岸田文雄首相は9日、昨年6月の就任後初めて来日したフィリピンのマルコス大統領と官邸で会談し、東・南シナ海で海洋進出を強める中国を念頭に「自由で開かれたインド太平洋」の実現を目指し、連携していく方針を確認した。自衛隊とフィリピン国軍による共同訓練の強化でも一致し、米国も加えた3カ国の安全保障協力を促進する。
首相は会談の冒頭、「法の支配に基づく自由で開かれた国際秩序の維持、強化に向けて連携を極めて重視している」と述べた。マルコス氏は「私たちは民主主義、人権の尊重、法の支配といった基本原則について共有している」と応じた。
首相は会談で、フィリピンに対し、インフラ整備推進などのため令和4、5両年度で計6千億円の支援を表明した。

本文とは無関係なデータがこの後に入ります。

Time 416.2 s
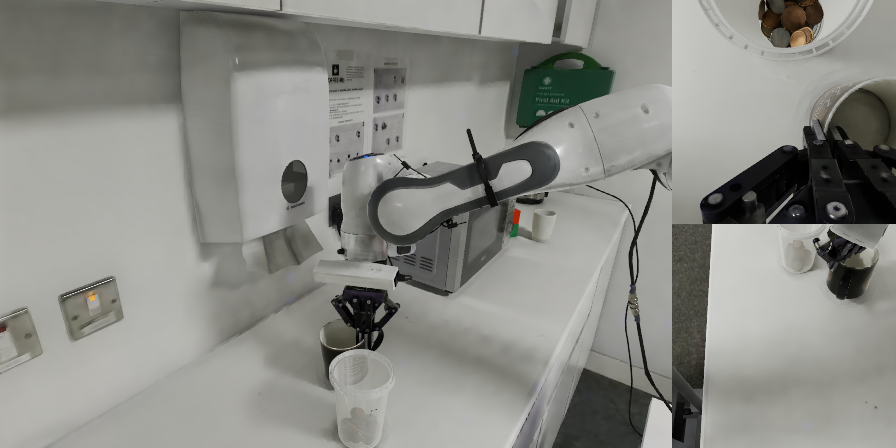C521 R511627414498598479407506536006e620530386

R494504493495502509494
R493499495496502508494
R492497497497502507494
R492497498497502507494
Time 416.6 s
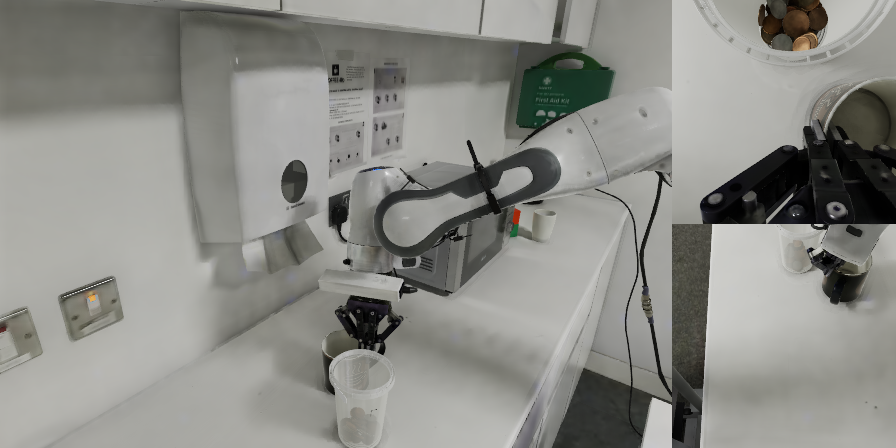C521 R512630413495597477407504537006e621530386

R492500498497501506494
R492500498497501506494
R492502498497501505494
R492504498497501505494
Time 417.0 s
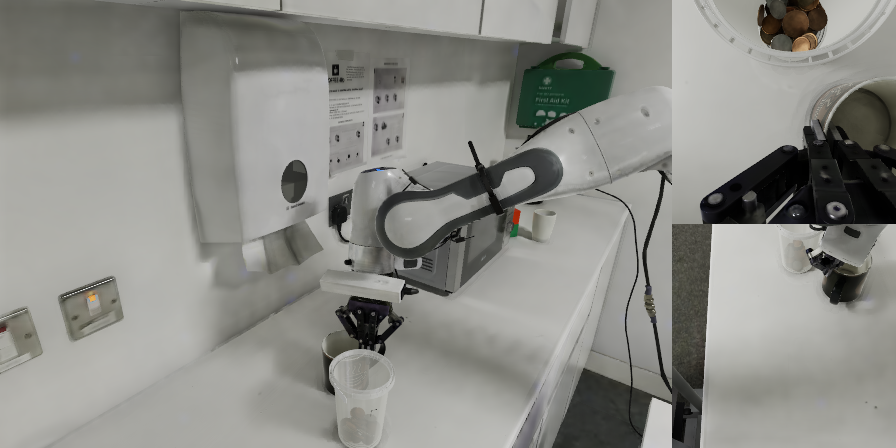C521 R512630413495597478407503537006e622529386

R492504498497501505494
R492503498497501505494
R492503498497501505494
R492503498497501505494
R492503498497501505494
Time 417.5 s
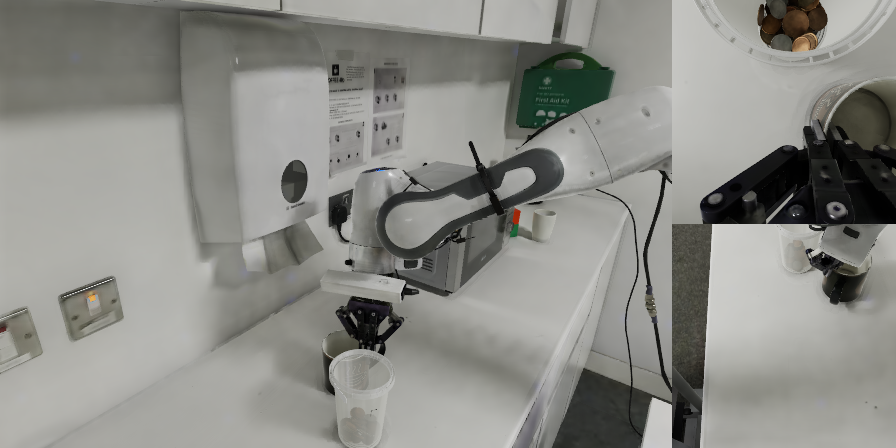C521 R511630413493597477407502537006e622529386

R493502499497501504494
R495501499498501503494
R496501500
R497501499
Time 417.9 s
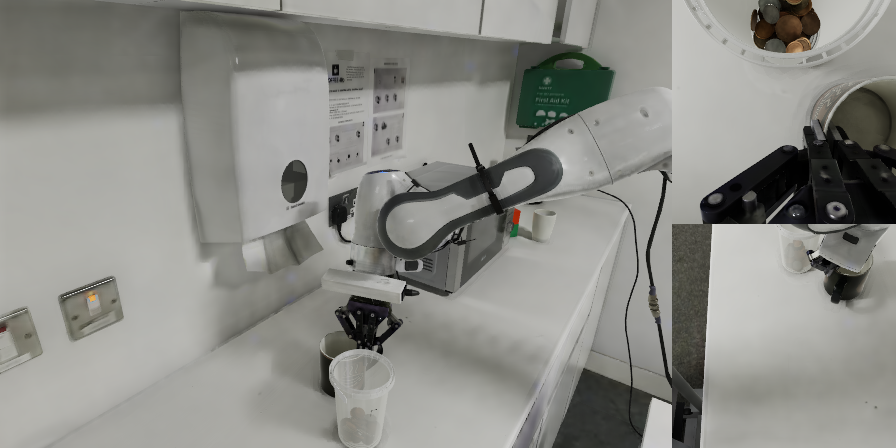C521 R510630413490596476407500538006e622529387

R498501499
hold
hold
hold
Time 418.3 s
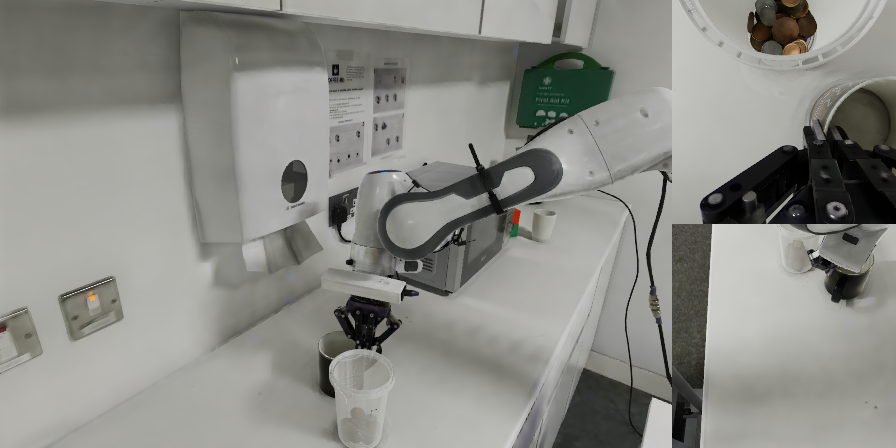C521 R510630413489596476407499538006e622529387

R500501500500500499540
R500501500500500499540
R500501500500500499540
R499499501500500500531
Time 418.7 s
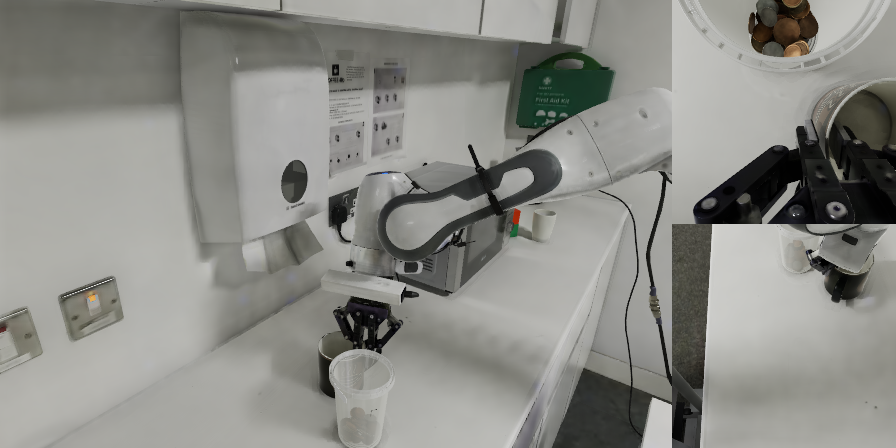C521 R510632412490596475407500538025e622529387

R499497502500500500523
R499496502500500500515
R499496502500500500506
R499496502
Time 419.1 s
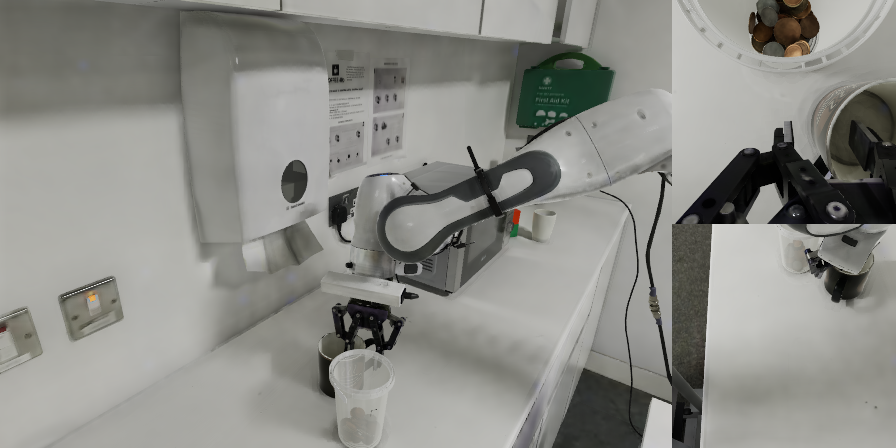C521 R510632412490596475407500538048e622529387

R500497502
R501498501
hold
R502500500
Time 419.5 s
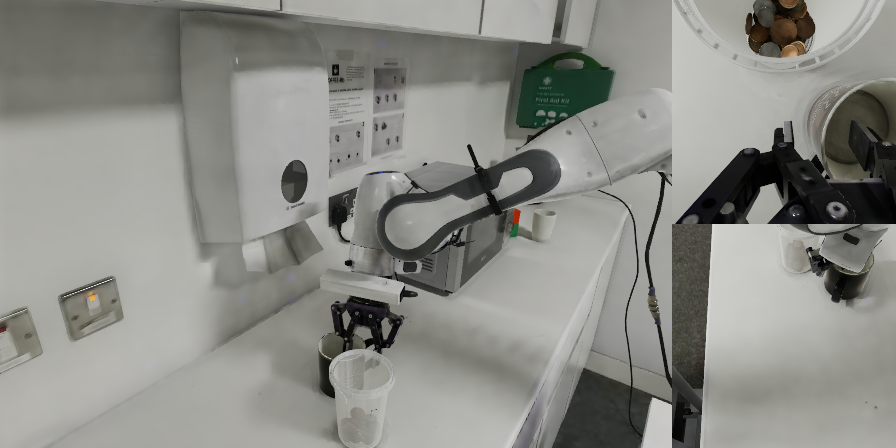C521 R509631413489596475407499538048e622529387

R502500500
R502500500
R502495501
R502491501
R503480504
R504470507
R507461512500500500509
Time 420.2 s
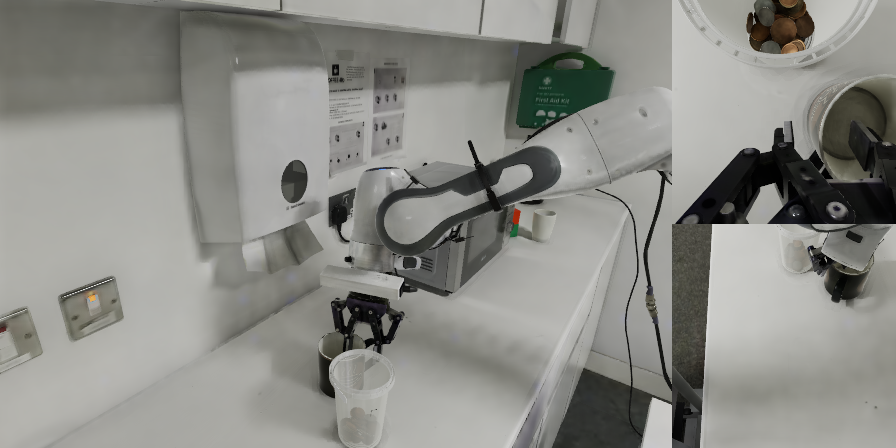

また、日本がフィリピンに求めていた、広域強盗事件で「ルフィ」などと名乗り指示を出していたとみられる4容疑者の強制送還に言及した可能性がある。
両政府は自衛隊がフィリピン国内で行う人道支援や災害救助活動を円滑化するための取り決めに署名した。現状では活動ごとに部隊規模などの取り決めを交わしているが、新たな取り決めによって手続きが不要となる。自衛隊とフィリピン軍が相互訪問する際の手続きを簡素化する「円滑化協定(RAA)」の締結につなげる狙いがある。